Mais, cet adulte, qui est-il par rapport à l’enfant ? Dans la majorité des cas, c’est un professionnel de la petite enfance. Les parents sont rarement invités. Pourtant, réfléchir à la place donnée aux parents me semble indispensable. Si ce n’est pas lui qui accompagne l’enfant au spectacle, il est nécessaire qu’il soit informé de son contenu, du sens de ce projet et qu’il puisse en discuter. Gageons que l’enfant dont les parents ont investi cet événement, se sentira davantage autorisé à vivre ses émotions pendant le spectacle. Parfois, les professionnelles des lieux de la petite enfance invitent les parents. Créer du lien à l’occasion d’un spectacle demande une réflexion et une préparation car, pour chaque enfant, la cohabitation entre sphère familiale et espaces de vie sociale peut engendrer des difficultés.
Les séances « tout public » que les théâtres destinent aux familles, sont rares. Et dans les faits, elles accueillent des spectateurs
appartenant à un certain milieu socioculturel. Bien que l’investissement des adultes qui accompagnent les enfants soit assuré, ces séances sont souvent repérées comme plus dissipées que celles où les enfants sont accompagnés par des professionnels de la petite enfance. Pourtant, beaucoup d’artistes et de programmateurs sont attachés à cette proposition. Cette préférence traduit-elle le sentiment que le rapport à l’art et la construction de références esthétiques auraient plus à voir avec l’intimité de la famille ? Serait-il préférable que l’adulte accompagnateur appartienne à son environnement familial pour que cette proposition, qui touche à l’intime et à l’émotion, ait du sens pour un tout-petit ? Cette question ne doit pas être éludée ! Même si elle est déroutante, elle nous interroge sur le sens de l’art, le rapport entre l’enfance, l’imaginaire, et la création artistique.
Parce qu’il pose la question de la transmission culturelle, le spectacle est au carrefour des relations entre espace familial, espace social, culture, art et éducation. À sa manière, créer un spectacle pour les très jeunes enfants participe de cette utopie d’un accès à la culture pour tous. Comment donner une place à la rencontre avec l’art dans notre société ? Comment garantir que ce qui s’y passe soit authentique ? Répondre à cette question demande à tous les acteurs d’oser inventer, questionner, douter et chercher des réponses en prise avec notre société.

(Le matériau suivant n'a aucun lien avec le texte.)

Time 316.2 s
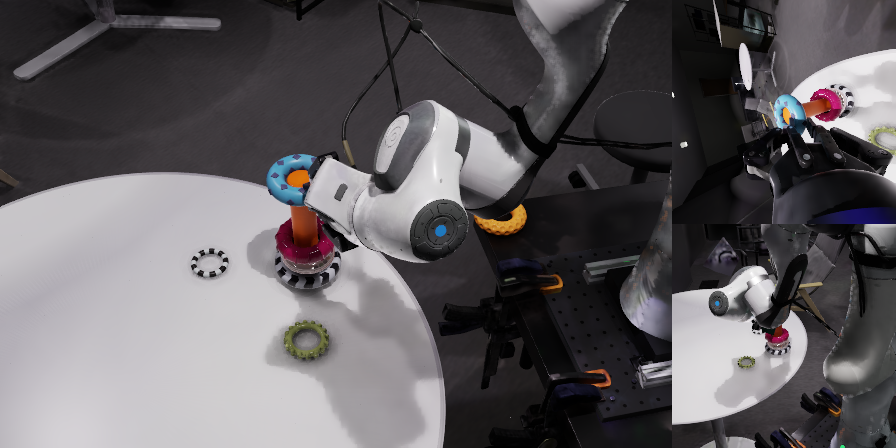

Emmener un très jeune enfant au spectacle, c’est lui transmettre une pratique culturelle, une rencontre avec un art : le spectacle vivant. Du côté de l’artiste, c’est faire partager une expérience qui aide à vivre. Avec le désir que cette expérience fasse écho
en chacun quelle que soit son histoire. Mon utopie est de croire que jouer des spectacles aux très jeunes enfants peut les rendre plus « intelligents » !
Agnès Chaumié
Musicienne, chanteuse
Formatrice à Enfance et Musique
1 – Annick Eschapasse – Association Arcréation-Mot de Passe – Conférence faite lors de la journée professionnelle du Printemps des tout-petits le 22 mai 2006 à Rosny sous bois.